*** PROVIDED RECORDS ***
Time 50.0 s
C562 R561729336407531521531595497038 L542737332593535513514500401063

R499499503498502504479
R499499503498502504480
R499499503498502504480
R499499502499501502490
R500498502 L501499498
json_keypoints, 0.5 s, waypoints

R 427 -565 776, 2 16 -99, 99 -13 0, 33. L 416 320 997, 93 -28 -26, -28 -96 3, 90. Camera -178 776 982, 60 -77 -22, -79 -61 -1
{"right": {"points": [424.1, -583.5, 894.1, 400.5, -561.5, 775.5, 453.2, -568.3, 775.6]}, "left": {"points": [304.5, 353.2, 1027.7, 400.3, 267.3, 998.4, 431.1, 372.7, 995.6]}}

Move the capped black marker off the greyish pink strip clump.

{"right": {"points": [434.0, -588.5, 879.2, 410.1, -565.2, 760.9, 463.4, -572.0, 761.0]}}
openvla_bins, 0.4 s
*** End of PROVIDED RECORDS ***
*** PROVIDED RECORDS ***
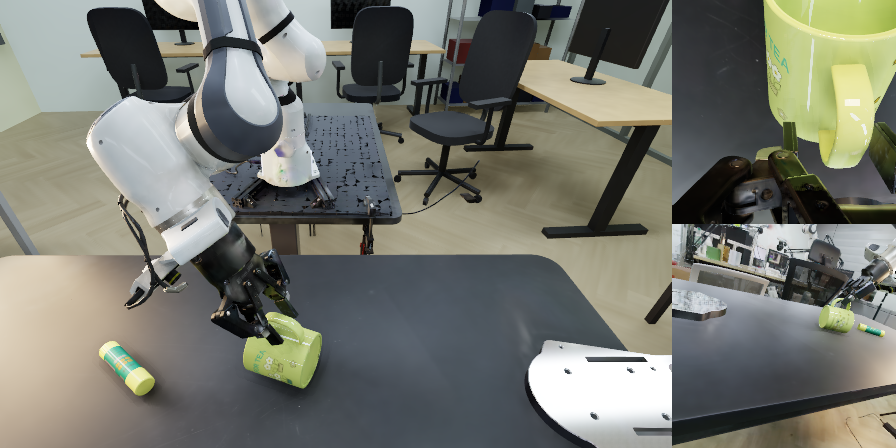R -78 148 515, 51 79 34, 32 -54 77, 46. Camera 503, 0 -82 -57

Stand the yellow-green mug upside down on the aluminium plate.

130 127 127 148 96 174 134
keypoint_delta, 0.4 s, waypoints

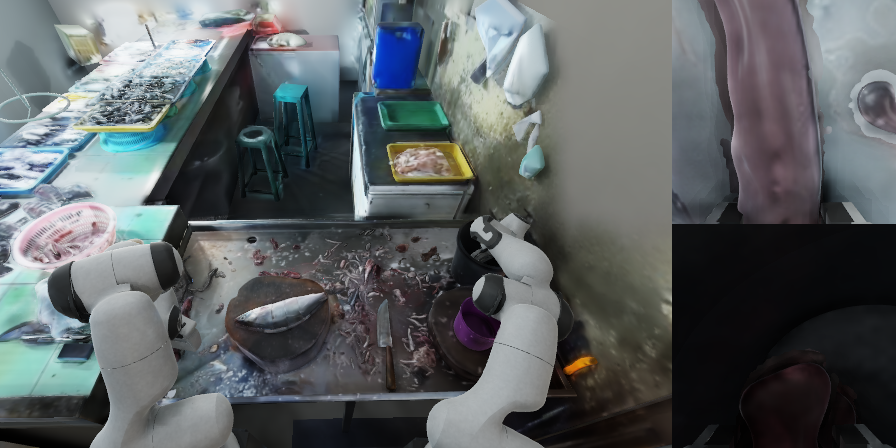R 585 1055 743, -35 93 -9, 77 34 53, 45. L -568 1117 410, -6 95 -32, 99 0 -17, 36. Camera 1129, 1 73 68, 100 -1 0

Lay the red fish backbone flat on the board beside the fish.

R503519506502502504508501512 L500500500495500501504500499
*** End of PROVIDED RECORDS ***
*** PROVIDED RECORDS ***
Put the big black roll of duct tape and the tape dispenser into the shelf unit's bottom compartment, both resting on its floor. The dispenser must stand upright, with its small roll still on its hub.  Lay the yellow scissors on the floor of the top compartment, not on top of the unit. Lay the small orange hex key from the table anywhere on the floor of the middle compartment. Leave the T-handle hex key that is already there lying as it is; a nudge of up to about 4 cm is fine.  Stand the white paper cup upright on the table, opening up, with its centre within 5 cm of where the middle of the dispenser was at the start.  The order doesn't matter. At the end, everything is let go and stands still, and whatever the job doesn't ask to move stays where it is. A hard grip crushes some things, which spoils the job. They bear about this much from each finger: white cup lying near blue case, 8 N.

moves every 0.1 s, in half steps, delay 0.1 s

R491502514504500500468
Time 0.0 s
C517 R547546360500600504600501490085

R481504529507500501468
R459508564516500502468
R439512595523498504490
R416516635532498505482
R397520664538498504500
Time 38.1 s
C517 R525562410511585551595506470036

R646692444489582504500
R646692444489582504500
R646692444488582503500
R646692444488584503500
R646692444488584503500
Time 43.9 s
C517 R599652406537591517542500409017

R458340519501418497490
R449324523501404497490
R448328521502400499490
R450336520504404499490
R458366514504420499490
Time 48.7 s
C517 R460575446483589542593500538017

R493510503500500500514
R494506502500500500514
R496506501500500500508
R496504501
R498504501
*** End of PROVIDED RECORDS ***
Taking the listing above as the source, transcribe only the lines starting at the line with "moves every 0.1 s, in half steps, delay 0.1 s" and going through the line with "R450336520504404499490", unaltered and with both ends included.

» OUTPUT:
moves every 0.1 s, in half steps, delay 0.1 s

R491502514504500500468
Time 0.0 s
C517 R547546360500600504600501490085

R481504529507500501468
R459508564516500502468
R439512595523498504490
R416516635532498505482
R397520664538498504500
Time 38.1 s
C517 R525562410511585551595506470036

R646692444489582504500
R646692444489582504500
R646692444488582503500
R646692444488584503500
R646692444488584503500
Time 43.9 s
C517 R599652406537591517542500409017

R458340519501418497490
R449324523501404497490
R448328521502400499490
R450336520504404499490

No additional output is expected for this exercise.